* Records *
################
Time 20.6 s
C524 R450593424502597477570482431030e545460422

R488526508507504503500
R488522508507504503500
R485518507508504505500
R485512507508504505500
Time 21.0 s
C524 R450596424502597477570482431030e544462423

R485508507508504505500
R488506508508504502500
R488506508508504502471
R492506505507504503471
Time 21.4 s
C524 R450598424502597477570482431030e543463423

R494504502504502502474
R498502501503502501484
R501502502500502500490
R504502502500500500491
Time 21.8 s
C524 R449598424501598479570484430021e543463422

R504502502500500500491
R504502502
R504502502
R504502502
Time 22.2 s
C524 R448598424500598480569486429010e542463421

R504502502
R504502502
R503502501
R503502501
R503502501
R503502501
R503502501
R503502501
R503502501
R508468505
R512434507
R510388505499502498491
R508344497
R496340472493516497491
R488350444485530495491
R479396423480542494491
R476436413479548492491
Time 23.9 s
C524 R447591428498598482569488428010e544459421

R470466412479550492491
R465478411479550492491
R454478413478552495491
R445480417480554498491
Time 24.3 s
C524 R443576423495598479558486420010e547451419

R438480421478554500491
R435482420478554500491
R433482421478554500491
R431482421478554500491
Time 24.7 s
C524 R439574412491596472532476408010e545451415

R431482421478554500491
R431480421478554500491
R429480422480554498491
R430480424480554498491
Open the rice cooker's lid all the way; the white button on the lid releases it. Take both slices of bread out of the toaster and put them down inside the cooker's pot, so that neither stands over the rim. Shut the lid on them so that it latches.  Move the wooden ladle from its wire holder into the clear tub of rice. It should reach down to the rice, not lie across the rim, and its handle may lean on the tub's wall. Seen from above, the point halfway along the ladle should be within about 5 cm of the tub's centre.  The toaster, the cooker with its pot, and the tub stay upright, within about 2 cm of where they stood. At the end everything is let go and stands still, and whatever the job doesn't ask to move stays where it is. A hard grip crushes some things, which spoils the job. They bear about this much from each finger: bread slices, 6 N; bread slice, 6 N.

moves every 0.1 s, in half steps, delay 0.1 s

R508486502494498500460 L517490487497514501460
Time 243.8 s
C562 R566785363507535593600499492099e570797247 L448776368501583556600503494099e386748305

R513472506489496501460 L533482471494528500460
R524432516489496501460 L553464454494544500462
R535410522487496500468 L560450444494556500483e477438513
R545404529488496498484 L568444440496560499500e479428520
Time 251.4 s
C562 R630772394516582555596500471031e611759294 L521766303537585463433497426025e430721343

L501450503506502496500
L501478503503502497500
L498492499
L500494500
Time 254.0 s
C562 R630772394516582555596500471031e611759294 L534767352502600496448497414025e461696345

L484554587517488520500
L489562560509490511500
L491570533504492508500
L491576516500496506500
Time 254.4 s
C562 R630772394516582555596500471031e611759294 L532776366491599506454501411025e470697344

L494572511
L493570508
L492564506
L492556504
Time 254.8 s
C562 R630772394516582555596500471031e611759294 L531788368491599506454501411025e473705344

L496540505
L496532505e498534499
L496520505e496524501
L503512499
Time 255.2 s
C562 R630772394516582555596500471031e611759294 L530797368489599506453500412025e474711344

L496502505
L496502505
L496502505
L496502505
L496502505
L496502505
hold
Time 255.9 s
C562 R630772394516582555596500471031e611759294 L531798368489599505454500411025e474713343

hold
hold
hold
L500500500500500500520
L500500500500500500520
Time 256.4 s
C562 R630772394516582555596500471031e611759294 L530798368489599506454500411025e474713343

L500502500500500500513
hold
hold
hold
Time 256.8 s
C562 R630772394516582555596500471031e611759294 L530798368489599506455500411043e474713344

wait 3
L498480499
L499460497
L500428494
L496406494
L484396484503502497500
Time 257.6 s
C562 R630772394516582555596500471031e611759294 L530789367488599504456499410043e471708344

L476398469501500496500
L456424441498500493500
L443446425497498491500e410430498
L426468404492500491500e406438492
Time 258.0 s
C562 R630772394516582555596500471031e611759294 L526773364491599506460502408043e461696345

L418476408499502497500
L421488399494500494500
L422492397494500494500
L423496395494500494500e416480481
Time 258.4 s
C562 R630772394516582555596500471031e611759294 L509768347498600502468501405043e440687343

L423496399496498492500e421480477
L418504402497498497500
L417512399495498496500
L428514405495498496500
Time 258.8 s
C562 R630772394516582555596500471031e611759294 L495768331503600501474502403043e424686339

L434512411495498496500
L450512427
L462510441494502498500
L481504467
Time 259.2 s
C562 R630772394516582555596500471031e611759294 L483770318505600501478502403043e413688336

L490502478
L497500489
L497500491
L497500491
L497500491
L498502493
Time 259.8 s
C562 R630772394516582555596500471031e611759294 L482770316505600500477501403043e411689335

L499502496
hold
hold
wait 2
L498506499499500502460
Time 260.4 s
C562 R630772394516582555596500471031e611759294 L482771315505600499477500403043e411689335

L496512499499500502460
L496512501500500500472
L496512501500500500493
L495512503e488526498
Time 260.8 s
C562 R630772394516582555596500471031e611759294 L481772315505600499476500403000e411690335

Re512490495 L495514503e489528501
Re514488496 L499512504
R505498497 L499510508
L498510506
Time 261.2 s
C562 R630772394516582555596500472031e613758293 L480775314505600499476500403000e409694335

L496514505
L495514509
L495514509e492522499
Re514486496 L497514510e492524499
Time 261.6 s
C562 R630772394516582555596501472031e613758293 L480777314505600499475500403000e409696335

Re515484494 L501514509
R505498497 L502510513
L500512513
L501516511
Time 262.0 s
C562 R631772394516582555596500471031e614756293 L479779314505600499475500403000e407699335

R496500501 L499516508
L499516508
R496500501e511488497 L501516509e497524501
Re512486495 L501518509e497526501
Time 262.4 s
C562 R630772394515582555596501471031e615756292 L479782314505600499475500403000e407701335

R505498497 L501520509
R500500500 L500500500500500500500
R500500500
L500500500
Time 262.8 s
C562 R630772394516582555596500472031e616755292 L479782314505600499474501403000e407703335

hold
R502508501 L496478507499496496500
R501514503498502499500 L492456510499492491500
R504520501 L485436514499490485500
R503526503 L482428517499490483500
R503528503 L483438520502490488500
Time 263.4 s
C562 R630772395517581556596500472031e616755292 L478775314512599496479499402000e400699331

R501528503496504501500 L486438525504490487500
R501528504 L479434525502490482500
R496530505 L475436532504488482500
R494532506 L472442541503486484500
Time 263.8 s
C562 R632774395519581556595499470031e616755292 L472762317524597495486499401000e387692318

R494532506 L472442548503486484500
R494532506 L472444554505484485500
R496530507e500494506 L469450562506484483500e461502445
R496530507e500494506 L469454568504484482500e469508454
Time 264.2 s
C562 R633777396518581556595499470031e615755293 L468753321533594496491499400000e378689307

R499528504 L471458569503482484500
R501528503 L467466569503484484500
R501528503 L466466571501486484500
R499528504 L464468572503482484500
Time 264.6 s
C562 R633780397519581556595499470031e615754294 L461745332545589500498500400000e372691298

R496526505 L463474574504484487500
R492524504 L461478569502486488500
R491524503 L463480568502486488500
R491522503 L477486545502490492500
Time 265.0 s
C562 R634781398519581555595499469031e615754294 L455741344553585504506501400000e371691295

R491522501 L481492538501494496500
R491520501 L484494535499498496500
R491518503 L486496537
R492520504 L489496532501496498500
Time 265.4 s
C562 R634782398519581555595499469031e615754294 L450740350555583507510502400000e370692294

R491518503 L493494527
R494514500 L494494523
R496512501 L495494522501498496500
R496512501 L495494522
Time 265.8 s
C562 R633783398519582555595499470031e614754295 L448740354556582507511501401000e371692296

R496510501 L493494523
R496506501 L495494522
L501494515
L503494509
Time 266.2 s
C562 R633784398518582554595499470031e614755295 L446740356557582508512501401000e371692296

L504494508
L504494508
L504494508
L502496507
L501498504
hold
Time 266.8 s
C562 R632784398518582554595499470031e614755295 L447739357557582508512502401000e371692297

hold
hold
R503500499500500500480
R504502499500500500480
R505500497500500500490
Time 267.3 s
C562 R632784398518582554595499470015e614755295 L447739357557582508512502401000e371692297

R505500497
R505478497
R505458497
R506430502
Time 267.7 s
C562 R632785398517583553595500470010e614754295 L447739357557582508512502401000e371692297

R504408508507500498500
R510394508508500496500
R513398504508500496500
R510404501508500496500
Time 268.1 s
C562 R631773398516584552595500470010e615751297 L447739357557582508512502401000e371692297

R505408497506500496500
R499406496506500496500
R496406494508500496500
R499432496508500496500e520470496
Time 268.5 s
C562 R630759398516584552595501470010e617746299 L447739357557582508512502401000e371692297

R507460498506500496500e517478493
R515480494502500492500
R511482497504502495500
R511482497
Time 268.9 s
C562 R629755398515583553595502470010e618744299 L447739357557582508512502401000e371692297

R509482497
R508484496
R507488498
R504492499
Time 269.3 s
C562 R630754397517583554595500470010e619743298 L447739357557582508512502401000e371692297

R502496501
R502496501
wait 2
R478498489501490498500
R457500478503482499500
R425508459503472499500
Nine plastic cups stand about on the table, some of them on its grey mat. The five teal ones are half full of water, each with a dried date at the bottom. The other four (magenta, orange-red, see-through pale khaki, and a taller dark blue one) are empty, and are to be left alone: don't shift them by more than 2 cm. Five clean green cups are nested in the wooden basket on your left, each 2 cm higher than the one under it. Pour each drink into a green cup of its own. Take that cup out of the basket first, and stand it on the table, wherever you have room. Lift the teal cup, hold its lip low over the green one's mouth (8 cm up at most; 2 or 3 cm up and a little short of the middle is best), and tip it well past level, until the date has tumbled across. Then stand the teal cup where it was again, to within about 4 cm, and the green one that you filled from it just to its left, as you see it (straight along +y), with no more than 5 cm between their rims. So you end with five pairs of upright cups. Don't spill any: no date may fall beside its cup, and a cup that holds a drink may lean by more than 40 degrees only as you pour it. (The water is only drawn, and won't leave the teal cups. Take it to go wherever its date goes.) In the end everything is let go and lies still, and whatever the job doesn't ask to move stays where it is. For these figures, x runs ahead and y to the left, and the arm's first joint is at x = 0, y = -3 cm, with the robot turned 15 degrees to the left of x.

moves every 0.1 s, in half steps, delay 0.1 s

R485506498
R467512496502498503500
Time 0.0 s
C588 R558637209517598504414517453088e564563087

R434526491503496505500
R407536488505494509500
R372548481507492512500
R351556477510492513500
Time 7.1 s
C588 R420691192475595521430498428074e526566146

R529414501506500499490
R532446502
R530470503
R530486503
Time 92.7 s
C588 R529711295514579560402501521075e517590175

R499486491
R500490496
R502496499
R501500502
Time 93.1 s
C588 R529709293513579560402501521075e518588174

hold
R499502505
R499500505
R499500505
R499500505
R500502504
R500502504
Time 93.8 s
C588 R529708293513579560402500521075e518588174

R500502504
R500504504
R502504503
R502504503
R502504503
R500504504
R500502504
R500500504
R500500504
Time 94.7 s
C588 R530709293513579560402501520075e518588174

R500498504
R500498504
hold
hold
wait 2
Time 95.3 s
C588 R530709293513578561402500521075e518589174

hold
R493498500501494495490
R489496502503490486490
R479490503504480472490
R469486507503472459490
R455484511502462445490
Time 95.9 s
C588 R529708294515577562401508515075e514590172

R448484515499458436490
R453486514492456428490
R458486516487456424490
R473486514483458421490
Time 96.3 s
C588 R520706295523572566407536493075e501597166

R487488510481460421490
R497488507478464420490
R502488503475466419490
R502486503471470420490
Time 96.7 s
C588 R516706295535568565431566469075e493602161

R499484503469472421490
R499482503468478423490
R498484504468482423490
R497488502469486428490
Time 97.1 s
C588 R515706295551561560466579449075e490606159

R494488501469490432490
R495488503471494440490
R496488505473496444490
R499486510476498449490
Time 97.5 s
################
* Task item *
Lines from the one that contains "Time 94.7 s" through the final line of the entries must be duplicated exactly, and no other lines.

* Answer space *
Time 94.7 s
C588 R530709293513579560402501520075e518588174

R500498504
R500498504
hold
hold
wait 2
Time 95.3 s
C588 R530709293513578561402500521075e518589174

hold
R493498500501494495490
R489496502503490486490
R479490503504480472490
R469486507503472459490
R455484511502462445490
Time 95.9 s
C588 R529708294515577562401508515075e514590172

R448484515499458436490
R453486514492456428490
R458486516487456424490
R473486514483458421490
Time 96.3 s
C588 R520706295523572566407536493075e501597166

R487488510481460421490
R497488507478464420490
R502488503475466419490
R502486503471470420490
Time 96.7 s
C588 R516706295535568565431566469075e493602161

R499484503469472421490
R499482503468478423490
R498484504468482423490
R497488502469486428490
Time 97.1 s
C588 R515706295551561560466579449075e490606159

R494488501469490432490
R495488503471494440490
R496488505473496444490
R499486510476498449490
Time 97.5 s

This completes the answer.